Now all that makes good drama. But in the hands of lazy historians it is a slur that Stuart can never recover from. I have argued with many enthusiasts, who read books and love the history as much, if not more than me. But they can't get past what they saw on their television screens. An angry Martin Sheen berating a contrite Stuart close to tears.

But to all of us who claim to love the history, on both sides, it should matter greatly. It should matter that Stuart's orders never tell him to communicate with Lee, but with Ewell. It should matter that Stuart was ordered to the right of Ewell on the Susquehanna and not to Lee's flank on the Potomac. It should matter greatly that Stuart was told to look for Early at York, where the army would be consolidated. And finally, it should matter that right after Lee's death, his aides and some of the generals of the ANV systematically destroyed both Longstreet's and Stuart's reputation in order to salvage Lee's.

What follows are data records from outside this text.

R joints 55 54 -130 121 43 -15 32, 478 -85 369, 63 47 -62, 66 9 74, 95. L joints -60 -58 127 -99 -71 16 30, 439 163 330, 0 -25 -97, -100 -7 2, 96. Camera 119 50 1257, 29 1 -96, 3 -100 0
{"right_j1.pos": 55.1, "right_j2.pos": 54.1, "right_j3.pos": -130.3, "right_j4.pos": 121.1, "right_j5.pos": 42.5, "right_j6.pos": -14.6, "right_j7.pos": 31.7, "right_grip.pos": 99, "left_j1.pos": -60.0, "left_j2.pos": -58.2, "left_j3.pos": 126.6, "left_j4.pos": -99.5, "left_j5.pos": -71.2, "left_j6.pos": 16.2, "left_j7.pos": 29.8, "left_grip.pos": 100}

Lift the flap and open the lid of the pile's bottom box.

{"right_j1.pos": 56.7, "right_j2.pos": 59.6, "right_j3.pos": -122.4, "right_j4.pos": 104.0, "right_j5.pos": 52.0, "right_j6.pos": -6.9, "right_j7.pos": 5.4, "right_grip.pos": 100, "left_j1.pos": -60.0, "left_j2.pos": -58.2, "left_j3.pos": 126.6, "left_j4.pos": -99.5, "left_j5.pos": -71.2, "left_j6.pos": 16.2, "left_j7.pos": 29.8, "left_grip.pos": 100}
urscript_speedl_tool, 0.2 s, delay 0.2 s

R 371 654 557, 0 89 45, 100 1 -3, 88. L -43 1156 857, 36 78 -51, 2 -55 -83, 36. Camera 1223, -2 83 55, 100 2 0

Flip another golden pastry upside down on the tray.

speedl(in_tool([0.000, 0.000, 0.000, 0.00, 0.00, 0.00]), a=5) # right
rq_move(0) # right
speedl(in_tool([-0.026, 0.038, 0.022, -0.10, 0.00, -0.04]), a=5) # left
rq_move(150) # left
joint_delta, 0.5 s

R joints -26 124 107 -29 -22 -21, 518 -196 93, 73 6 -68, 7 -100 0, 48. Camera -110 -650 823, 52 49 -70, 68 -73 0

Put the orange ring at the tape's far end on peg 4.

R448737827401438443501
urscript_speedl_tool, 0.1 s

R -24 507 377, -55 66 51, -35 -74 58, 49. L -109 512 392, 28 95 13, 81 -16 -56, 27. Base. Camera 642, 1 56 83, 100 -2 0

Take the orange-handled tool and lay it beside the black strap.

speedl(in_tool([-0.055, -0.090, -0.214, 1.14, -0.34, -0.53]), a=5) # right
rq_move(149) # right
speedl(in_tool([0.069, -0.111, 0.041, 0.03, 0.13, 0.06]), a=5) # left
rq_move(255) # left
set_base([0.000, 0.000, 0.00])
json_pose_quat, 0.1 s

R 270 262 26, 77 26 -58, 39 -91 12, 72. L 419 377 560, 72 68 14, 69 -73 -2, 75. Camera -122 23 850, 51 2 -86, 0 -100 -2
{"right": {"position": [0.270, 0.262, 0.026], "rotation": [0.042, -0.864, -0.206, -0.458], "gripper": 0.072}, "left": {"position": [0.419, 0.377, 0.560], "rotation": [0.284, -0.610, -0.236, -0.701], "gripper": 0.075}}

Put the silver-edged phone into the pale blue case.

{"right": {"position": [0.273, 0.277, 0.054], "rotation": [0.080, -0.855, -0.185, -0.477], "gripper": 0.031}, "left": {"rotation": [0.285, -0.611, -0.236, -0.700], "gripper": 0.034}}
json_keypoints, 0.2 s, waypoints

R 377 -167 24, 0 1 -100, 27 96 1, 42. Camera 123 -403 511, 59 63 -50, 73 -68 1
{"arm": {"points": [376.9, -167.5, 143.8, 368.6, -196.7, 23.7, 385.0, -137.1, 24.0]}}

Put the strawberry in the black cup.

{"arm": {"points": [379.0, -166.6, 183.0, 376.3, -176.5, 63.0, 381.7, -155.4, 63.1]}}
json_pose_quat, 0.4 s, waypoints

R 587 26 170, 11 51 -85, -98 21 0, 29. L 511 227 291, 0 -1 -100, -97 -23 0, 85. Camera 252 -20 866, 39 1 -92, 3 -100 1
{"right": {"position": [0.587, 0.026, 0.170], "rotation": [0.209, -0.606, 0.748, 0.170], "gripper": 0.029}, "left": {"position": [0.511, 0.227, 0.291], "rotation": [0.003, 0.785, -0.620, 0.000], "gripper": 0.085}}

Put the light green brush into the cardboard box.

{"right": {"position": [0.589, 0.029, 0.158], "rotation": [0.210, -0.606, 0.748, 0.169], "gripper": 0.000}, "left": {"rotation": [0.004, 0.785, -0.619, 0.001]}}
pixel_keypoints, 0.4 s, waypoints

I have to wonder if there is any book I can write that could do for Stuart what The Killer Angels did for Longstreet. Since the movie Gettysburg premiered, isn't it true that Longstreet has become the hero of the battle? Reading online societies, online forums, and participating in debates, I find this to be the case. But we are basing his role during the battle on a myth he created in order to protect himself from the unfounded charges made by Walter Taylor, Charles Marshall, Jubal Early, and W.N. Pendleton after Lee's death that he was responsible for the loss.

The reason I ask these questions is that I recently had a conversation with a Civil War enthusiast, who did not care what Stuart was ordered to do. It simply did not matter. He argued that Stuart was a randy cavalier, sleeping around (don't even get me started) and so upset over the negative publicity he received after Brandy Station that he disobeyed his orders and cost Lee the victory. The only thing that saved him from his mistake was Lee's affection for him. This narrative does exist in the historiography, but just because it exists, does not mean it is correct. We, as Civil War enthusiasts, have access to the Original Records of the War. We can look up the orders ourselves. We can read what Stuart was ordered to do. We can compare those orders with the accusations against Stuart that he disobeyed his orders and see that he did as both Lee and Longstreet ordered him to do.

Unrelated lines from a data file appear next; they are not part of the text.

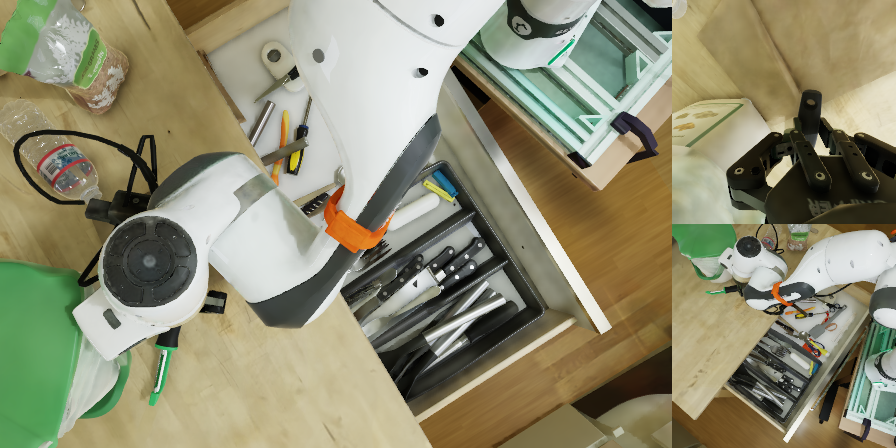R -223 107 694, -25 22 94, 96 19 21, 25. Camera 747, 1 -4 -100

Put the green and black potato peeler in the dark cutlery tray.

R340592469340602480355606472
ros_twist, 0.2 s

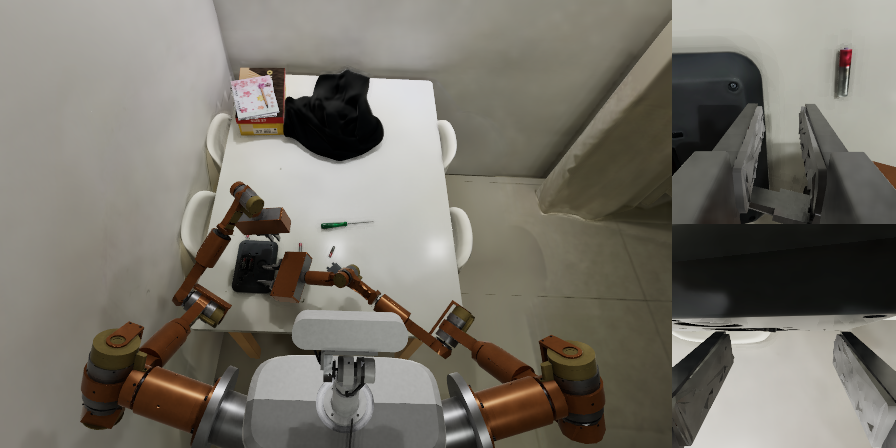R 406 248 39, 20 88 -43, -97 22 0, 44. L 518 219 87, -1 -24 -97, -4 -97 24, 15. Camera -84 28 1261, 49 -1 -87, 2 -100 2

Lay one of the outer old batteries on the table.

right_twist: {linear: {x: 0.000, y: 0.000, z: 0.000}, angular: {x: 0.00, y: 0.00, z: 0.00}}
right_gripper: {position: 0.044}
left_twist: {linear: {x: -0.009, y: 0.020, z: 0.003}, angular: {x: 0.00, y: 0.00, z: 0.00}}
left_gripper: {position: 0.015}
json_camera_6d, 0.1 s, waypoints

So, I don't fault Michael Shaara for writing a book based on a forgotten memoir of a disgraced general. I do fault all those who take fiction, no matter how well done, and turn it into history. How bad is it? I argued with a professor during a Civil War class in college over this very issue. He didn't like being challenged. He thundered at me: "Did you not see Gettysburg?" My response was a stunned: "That's a movie, it's not history." No matter. He came in the next week and read from a historian's book that upheld the scape goating of Stuart. The class laughed, but I did not care. Stuart deserves better.

I will close this rant with a quote from Longstreet regarding Stuart's role at Gettysburg. He was writing to Major McClellan, Stuart's adjutant, after McClellan wrote an article quoting Stuart's orders. "Your paper, as it was intended, is a complete vindication of General Stuart. It shows General Lee's authority for the movement of his cavalry, and those movements were well conducted, rapidly and vigorously executed, (This is very disingenuous of Longstreet, who, not only knew what Lee's orders said, but endorsed them in a letter that is included in the Official Records) that Stuart left more cavalry with us than we actually used - a fact not known to me heretofore -, and that therefore it was peculiarly unjust, not to say cruel, in all who assailed Stuart, as the cause of the failure of the Campaign." August 3, 1878.

In his memoirs almost twenty years later, Longstreet writes: “Our plans, adopted after deep study, were suddenly given over to gratify the youthful cavalryman's wish for a romantic ride.”

And thanks to The Killer Angels, Gettysburg, and finally our own lack of curiosity into the actual facts, that is the story that remains. To the utter ruin of James Ewell Brown Stuart.